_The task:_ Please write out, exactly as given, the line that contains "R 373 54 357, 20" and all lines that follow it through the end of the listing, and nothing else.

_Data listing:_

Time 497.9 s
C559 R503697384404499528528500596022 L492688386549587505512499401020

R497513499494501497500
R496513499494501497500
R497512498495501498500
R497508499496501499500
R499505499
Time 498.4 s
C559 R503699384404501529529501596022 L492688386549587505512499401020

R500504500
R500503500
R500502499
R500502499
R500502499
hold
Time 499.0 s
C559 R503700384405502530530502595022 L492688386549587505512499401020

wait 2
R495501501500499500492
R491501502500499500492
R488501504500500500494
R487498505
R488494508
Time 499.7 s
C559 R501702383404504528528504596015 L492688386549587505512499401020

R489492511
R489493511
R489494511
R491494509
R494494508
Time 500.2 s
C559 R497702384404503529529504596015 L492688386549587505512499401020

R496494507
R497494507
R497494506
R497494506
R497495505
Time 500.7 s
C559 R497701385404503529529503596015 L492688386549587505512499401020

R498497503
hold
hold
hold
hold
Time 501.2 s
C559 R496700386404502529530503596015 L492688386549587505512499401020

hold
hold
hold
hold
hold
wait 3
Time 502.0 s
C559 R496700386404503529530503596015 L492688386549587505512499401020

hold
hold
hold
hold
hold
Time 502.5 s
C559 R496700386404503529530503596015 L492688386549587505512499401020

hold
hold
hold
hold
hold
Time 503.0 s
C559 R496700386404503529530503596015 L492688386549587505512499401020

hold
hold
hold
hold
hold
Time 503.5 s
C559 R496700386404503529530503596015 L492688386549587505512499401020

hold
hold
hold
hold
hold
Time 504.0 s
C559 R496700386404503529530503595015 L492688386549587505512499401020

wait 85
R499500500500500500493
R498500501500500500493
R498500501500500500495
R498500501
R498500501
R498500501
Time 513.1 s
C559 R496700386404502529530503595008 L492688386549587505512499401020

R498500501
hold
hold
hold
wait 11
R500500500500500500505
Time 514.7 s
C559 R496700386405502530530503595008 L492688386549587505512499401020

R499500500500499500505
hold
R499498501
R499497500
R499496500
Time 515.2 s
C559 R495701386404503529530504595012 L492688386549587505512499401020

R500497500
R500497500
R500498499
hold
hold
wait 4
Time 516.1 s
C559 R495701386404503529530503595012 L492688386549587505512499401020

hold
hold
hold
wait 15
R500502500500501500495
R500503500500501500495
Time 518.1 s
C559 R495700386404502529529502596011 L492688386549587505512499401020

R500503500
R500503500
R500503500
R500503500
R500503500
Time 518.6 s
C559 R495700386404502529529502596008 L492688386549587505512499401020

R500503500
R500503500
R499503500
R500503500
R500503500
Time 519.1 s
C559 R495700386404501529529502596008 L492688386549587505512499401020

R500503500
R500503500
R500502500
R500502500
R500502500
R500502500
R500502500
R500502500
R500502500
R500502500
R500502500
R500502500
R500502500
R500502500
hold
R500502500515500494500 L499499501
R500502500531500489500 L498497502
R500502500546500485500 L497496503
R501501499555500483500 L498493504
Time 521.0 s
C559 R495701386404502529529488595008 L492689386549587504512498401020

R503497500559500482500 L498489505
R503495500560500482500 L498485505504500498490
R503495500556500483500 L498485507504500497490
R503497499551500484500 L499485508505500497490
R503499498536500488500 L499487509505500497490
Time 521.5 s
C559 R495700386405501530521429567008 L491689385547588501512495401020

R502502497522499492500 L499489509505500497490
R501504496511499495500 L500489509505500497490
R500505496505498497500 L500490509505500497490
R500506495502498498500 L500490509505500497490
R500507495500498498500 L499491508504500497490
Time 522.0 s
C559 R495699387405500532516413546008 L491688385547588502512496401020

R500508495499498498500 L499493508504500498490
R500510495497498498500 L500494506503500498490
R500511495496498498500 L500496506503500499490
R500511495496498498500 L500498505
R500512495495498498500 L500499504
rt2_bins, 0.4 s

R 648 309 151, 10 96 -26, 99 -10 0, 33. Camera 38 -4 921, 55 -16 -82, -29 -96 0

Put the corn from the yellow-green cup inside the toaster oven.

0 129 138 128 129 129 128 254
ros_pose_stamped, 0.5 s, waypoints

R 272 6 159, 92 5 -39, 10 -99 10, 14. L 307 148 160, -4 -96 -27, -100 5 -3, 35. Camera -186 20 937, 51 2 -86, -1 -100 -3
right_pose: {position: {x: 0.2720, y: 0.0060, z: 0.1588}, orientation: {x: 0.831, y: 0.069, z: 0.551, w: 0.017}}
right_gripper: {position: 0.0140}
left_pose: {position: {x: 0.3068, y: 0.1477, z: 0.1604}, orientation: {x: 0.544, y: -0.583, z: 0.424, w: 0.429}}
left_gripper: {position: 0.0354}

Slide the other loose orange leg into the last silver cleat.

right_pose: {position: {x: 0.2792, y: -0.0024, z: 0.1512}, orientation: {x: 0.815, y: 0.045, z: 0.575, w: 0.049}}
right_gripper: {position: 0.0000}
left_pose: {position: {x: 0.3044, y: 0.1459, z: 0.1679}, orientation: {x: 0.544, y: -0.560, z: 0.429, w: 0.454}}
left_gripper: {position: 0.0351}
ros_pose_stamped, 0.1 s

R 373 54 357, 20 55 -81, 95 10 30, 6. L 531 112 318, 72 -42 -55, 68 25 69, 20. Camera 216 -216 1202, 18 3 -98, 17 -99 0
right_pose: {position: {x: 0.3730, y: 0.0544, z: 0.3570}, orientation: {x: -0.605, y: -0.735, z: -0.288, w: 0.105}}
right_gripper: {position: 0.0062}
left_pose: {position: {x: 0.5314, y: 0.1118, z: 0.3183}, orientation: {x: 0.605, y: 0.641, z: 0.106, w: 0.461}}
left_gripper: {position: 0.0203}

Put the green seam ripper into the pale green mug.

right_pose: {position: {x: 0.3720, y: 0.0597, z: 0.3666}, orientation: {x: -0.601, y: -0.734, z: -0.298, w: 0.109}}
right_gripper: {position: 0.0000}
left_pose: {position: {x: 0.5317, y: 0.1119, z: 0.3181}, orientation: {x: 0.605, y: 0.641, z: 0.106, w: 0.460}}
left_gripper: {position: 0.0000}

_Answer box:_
R 373 54 357, 20 55 -81, 95 10 30, 6. L 531 112 318, 72 -42 -55, 68 25 69, 20. Camera 216 -216 1202, 18 3 -98, 17 -99 0
right_pose: {position: {x: 0.3730, y: 0.0544, z: 0.3570}, orientation: {x: -0.605, y: -0.735, z: -0.288, w: 0.105}}
right_gripper: {position: 0.0062}
left_pose: {position: {x: 0.5314, y: 0.1118, z: 0.3183}, orientation: {x: 0.605, y: 0.641, z: 0.106, w: 0.461}}
left_gripper: {position: 0.0203}

Put the green seam ripper into the pale green mug.

right_pose: {position: {x: 0.3720, y: 0.0597, z: 0.3666}, orientation: {x: -0.601, y: -0.734, z: -0.298, w: 0.109}}
right_gripper: {position: 0.0000}
left_pose: {position: {x: 0.5317, y: 0.1119, z: 0.3181}, orientation: {x: 0.605, y: 0.641, z: 0.106, w: 0.460}}
left_gripper: {position: 0.0000}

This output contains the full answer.